The newsroom was in the northeast part of the building, near the front. I don’t remember much about it from when I was a little girl, except that it was messy. Tony Hillerman worked there as editor. We had his desk for years; in preparatio­n for the move, I gave it to his biographer, James McGrath Morris, who plans to auction it for charity.

In the center of the building were the linotype machines. I remember them being noisy and big. One of the linotype operators who lived in Las Truchas took my family to a penitente tinieblas service there during Holy Week.

Also, in the center of the building was where the compositor­s melted lead to make impression­s for the printing press plates.

The press was in the rear of the building. I loved the loud, rhythmic sounds it made and loved the smell of ink.

There was a circulatio­n fleet of station wagon-sized vans. They traveled to all parts of Northern New Mexico, Antón Chico to Questa.

Later, when I was a teenager, I worked with Dida Sisneros in the accounting department processing legal advertisem­ents. We had a state

of-the-art computer that was larger than my father’s secretary’s office. Her name was Faye Moats, and everybody called her Faye. Daily I walked to the post office on Federal Place and collected the mail. I also took the bank deposits to First National on the Plaza, walking beneath the windows of the county jail, where the prisoners waved at me from behind bars on the second story.
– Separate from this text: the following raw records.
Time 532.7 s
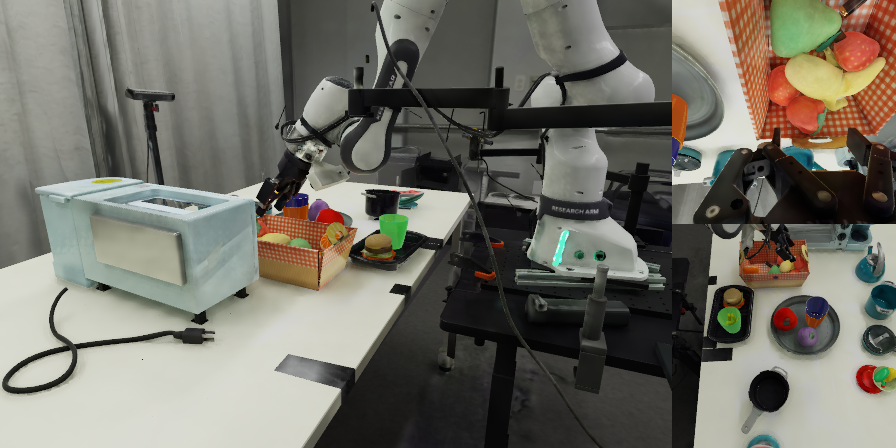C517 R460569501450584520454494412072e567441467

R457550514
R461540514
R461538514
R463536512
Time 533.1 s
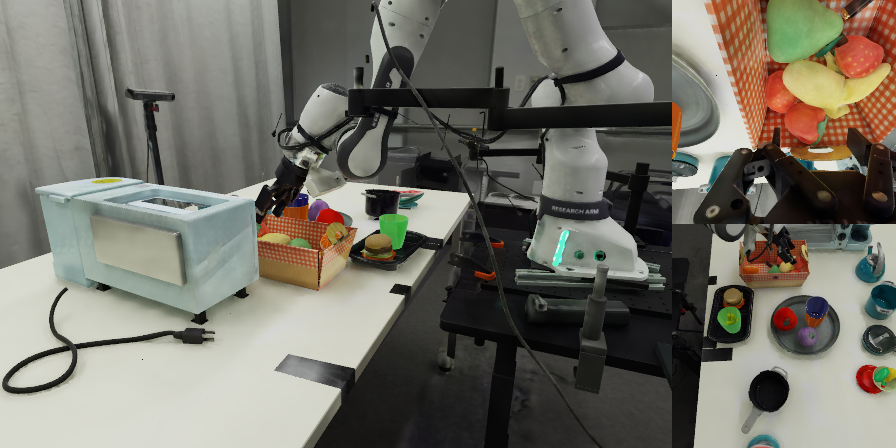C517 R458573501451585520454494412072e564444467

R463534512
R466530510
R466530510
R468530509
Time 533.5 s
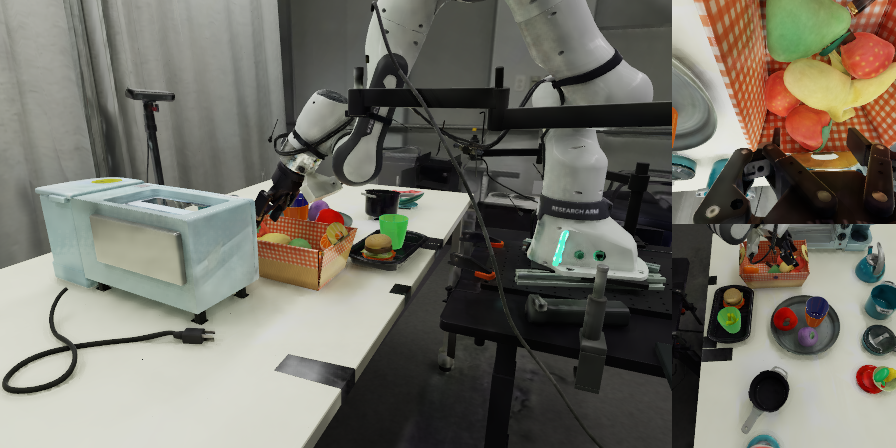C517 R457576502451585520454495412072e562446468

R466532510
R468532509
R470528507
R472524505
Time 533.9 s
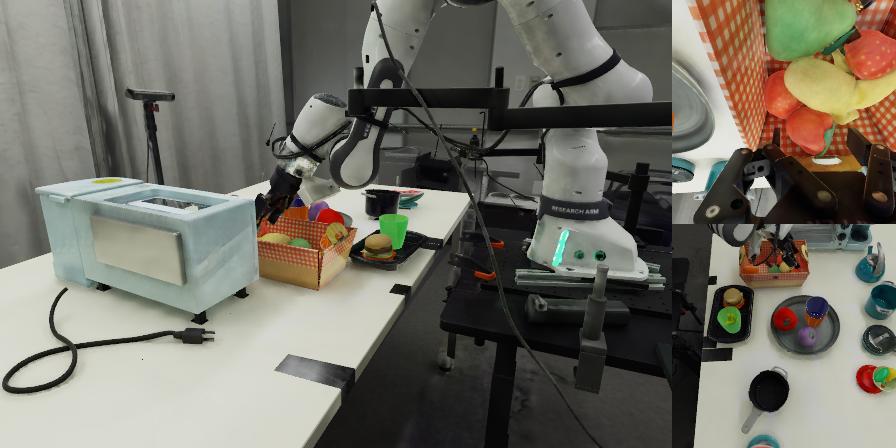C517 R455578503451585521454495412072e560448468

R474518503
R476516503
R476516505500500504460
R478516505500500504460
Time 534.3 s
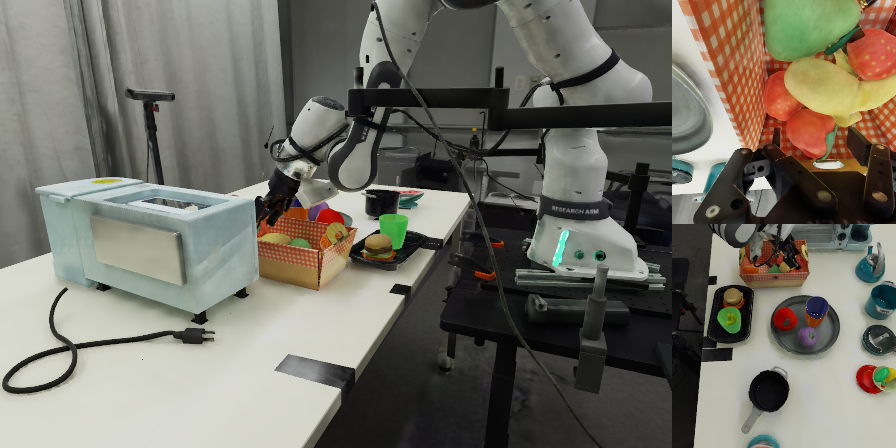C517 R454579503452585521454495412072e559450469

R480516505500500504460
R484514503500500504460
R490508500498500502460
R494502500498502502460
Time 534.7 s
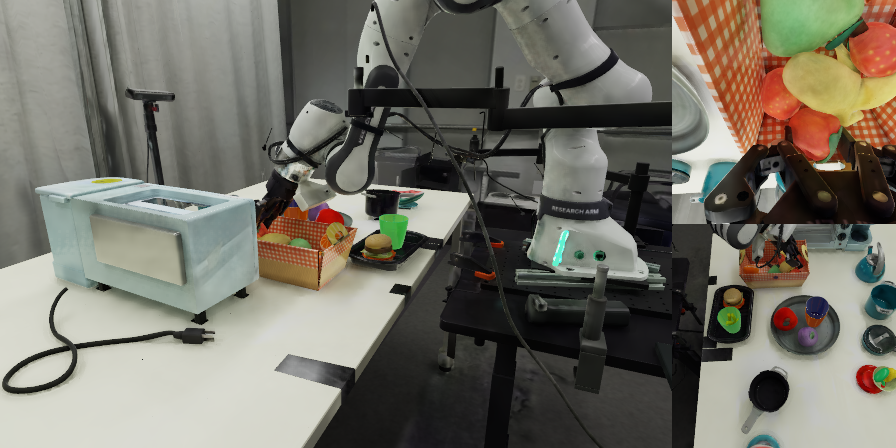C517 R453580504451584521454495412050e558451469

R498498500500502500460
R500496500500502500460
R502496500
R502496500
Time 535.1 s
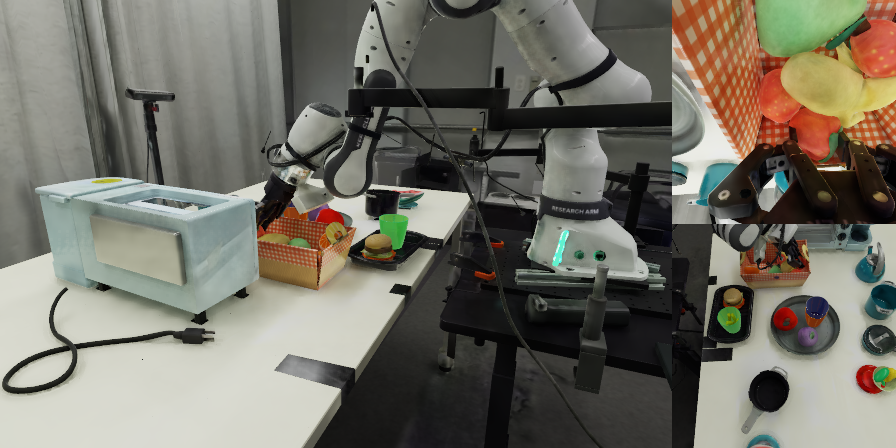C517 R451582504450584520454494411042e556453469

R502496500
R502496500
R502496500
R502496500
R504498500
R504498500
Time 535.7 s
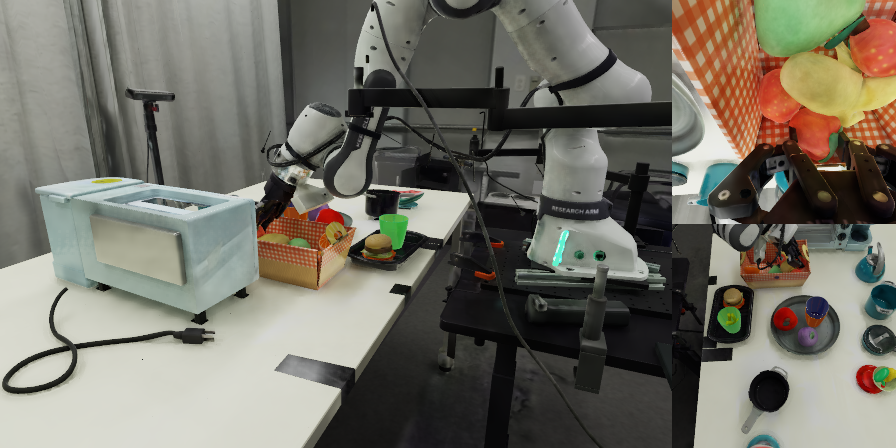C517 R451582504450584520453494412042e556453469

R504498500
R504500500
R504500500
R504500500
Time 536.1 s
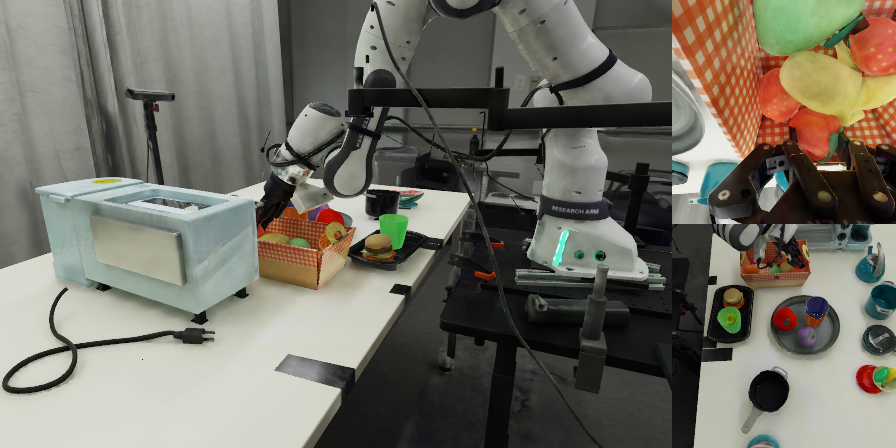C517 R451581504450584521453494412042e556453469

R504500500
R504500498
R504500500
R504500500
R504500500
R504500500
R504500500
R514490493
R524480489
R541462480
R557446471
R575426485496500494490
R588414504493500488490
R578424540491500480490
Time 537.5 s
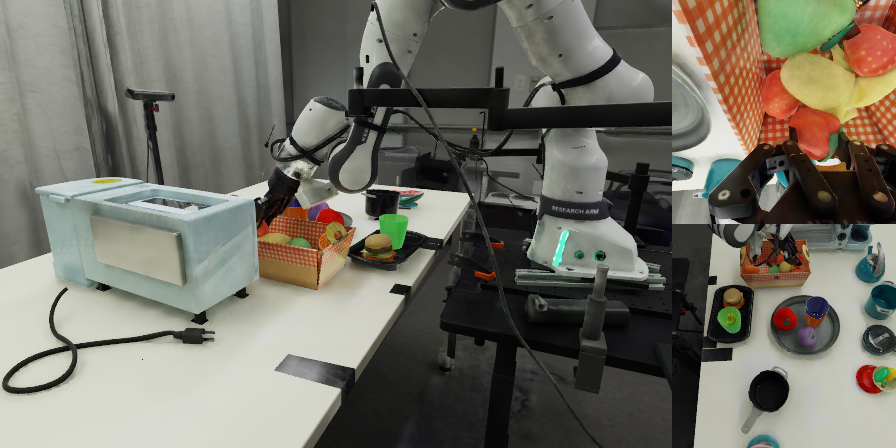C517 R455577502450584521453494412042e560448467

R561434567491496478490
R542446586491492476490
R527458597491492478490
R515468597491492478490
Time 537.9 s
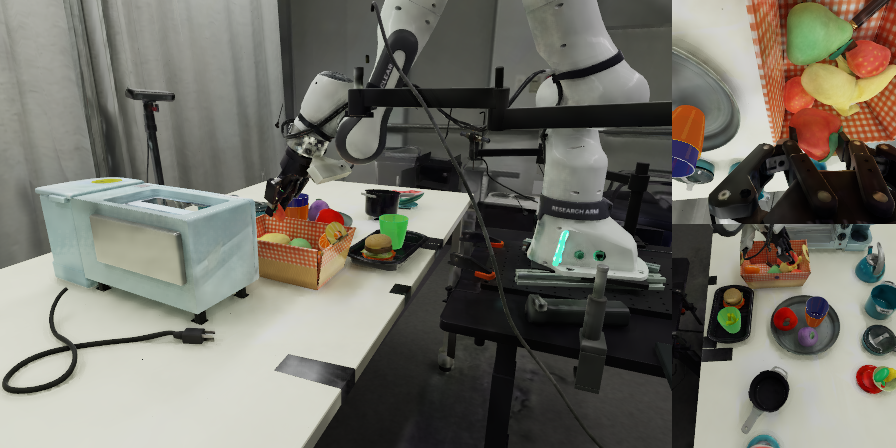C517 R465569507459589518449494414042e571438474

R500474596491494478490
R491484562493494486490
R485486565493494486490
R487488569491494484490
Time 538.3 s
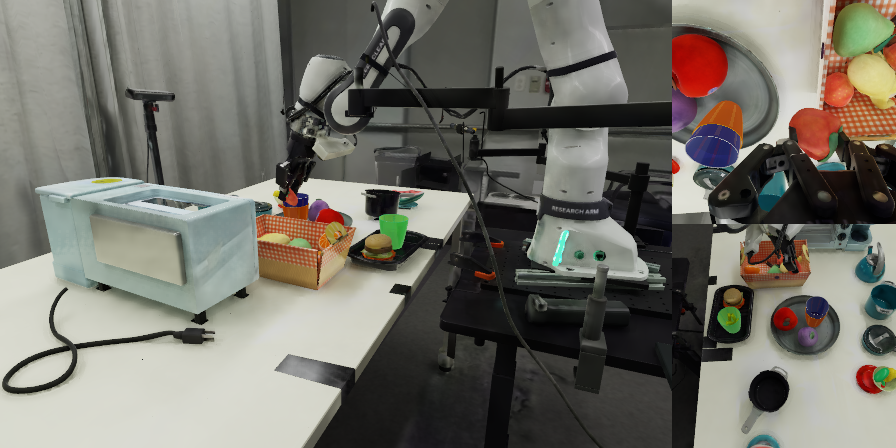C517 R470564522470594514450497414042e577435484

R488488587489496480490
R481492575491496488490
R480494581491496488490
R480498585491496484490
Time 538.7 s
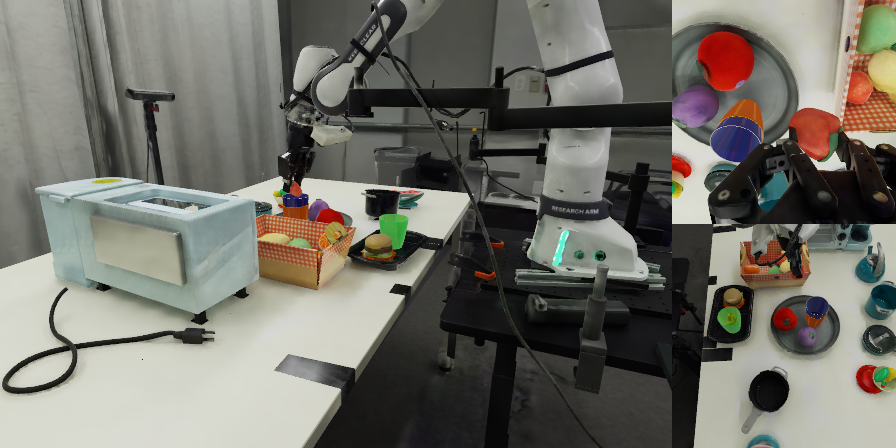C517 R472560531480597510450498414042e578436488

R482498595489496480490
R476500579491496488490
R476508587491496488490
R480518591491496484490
By that time, there were no more linotype machines. The composing room consisted of banks holders where the compositor­s pasted up the papers. They photograph­ed the pages on an enormous camera in a darkroom.

There was a revolving black metal door to go through to get to the press, which employees called “the tunnel of love.” It was a man’s world at the back of the building. I remember calendars with nude models, the smell of sweat and cigarette smoke.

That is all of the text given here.